I skimmed it and that paper
explicitly talks about error bounds all over the place.

It is enough to read the abstract to figure out what the problem is. This demonstrates a non-contrived case where CTFE using enhanced precision throughout can break your program. Compute something as a double-double at compile-time, and when it is transferred to runtime you lose all the nice extra precision, because bits in the middle of the (conceptual) mantissa are lost.

That is a very specific case where they're implementing higher-precision algorithms using lower-precision registers. If you're going to all that trouble, you should know not to blindly run the same code at compile-time.

The only mention of "the last bit" is

This part is actually funny. Thanks for the laugh. :-)
I was going to say that your text search was too naive, but then I double-checked your claim and there are actually two mentions of "the last bit", and close by to the other mention, the paper says that "the first double a_0 is a double-precision approximation to the number a, accurate to almost half an ulp."

Is there a point to this paragraph?

when they say they calculated their
constants in arbitrary precision before rounding them for runtime use, which is ironically similar to what Walter suggested doing for D's CTFE
also.
...

Nothing "ironic" about that. It is sometimes a good idea and I can do this explicitly and make sure the rounding is done correctly, just like they did. Also, it is a lot more flexible if I can specify the exact way the computation is done and the result is rounded. 80 bits might not be enough anyway. There is no reason for the language to apply potentially incorrect "hand holding" here.

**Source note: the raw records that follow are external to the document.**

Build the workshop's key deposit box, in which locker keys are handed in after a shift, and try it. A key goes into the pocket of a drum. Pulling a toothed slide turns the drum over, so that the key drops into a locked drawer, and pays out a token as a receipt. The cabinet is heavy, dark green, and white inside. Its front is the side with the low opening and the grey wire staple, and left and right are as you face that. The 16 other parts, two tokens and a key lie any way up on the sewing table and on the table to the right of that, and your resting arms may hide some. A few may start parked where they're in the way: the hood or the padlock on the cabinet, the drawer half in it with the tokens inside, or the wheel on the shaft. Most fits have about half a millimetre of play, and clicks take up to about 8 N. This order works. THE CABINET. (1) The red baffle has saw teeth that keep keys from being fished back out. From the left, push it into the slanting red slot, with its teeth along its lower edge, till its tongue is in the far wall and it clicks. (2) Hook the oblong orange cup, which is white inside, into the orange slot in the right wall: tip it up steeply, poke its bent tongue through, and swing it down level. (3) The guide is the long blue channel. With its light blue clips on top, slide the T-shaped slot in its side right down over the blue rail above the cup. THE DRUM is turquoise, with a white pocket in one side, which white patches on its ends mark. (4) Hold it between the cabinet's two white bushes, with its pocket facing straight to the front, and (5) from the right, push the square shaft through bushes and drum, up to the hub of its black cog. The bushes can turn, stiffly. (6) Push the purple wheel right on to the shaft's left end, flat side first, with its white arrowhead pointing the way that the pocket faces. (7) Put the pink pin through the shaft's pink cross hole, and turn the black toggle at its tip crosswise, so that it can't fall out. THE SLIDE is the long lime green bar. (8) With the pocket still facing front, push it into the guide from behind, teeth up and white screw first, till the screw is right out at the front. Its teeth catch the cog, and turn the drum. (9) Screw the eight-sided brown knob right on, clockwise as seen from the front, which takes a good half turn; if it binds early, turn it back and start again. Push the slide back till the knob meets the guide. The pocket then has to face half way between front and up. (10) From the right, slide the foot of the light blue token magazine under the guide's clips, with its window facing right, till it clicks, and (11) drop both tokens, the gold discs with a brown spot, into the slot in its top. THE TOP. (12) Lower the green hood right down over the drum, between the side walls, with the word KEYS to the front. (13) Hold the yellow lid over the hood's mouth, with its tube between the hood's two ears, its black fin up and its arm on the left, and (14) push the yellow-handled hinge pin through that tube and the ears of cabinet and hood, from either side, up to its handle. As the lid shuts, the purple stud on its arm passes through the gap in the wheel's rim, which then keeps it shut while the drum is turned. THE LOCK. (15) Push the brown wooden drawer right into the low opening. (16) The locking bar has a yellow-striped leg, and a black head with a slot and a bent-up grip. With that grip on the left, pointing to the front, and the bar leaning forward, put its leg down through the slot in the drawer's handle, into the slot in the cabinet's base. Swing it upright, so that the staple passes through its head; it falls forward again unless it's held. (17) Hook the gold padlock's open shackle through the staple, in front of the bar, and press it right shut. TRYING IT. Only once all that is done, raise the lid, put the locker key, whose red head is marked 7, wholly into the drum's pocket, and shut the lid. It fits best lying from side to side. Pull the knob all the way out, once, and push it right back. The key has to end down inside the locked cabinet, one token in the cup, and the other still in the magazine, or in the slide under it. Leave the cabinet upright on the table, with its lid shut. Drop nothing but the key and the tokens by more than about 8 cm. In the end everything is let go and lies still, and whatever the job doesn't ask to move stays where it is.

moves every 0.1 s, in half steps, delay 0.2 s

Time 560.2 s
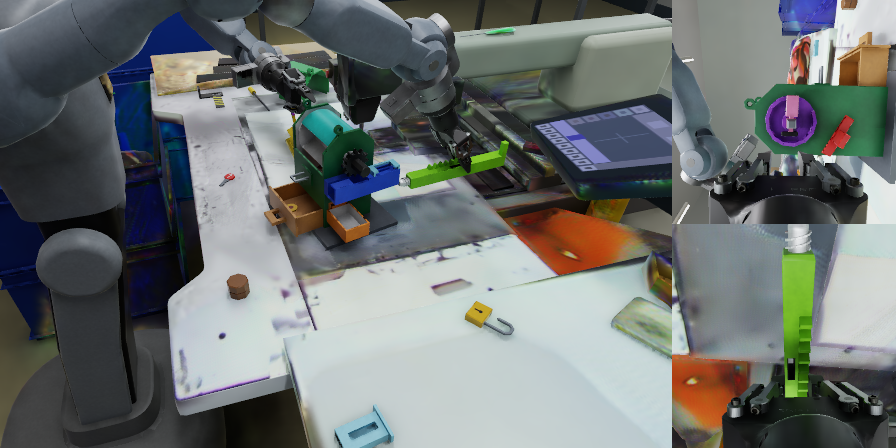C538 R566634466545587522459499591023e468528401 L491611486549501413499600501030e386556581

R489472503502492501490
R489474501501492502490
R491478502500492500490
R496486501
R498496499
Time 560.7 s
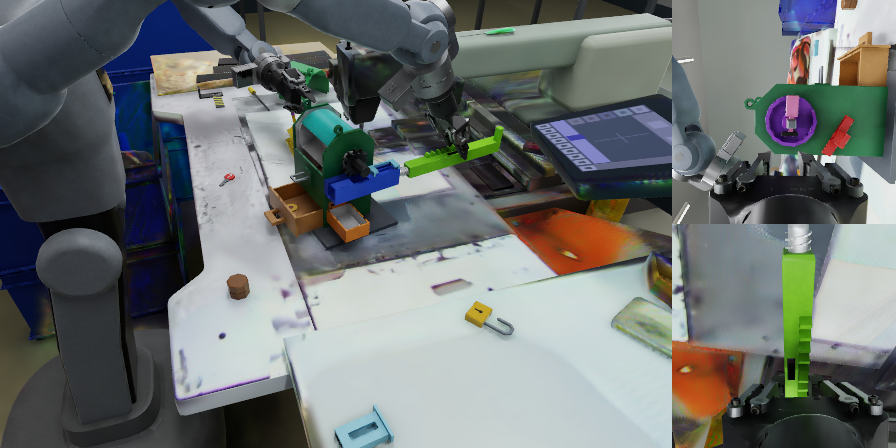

Again, please understand that my point is not that lower precision is better. My point is that doing the same thing in every context and allowing the programmer to specify what happens is better.

I understand your point that sometimes the programmer wants more control. But as long as the way CTFE extending precision is consistently done and clearly communicated, those people can always opt out and do it some other way.

In this case, not increasing precision gets the more accurate result, but other examples could be constructed that _heavily_ favor increasing
precision.

Sure. In such cases, you should use higher precision. What is the problem? This is already supported (the compiler is not allowed to used
lower precision than requested).

I'm not the one with the problem, you're the one complaining.
...

So you see no problem with my requested semantics for the built-in floating point types?

I think it's an extreme minority use case that may not merit the work, though I don't know how much work it would require. However, I also feel that way about Walter's suggested move to 128-bit CTFE, as dmd is x86-only anyway.